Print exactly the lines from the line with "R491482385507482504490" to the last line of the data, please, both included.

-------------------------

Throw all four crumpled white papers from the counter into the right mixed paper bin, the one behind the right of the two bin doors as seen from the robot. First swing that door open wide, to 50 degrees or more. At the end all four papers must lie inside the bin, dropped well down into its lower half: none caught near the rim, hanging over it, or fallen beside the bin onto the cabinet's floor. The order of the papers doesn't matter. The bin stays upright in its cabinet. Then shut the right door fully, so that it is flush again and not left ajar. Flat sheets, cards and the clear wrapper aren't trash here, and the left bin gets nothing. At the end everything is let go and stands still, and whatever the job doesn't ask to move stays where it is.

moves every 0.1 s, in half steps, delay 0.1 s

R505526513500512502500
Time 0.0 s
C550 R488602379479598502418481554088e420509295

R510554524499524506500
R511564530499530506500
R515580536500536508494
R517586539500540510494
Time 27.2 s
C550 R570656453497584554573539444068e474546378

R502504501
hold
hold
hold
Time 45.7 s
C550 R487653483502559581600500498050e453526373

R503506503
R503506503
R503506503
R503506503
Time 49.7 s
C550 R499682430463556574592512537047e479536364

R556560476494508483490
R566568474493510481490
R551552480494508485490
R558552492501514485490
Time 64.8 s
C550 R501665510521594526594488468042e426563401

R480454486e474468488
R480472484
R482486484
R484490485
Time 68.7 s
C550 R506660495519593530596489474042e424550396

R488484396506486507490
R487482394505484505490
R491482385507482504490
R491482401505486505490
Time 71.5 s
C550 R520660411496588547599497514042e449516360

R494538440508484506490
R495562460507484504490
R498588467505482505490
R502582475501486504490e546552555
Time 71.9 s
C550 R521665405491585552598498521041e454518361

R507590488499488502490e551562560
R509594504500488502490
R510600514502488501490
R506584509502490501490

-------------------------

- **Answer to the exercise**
R491482385507482504490
R491482401505486505490
Time 71.5 s
C550 R520660411496588547599497514042e449516360

R494538440508484506490
R495562460507484504490
R498588467505482505490
R502582475501486504490e546552555
Time 71.9 s
C550 R521665405491585552598498521041e454518361

R507590488499488502490e551562560
R509594504500488502490
R510600514502488501490
R506584509502490501490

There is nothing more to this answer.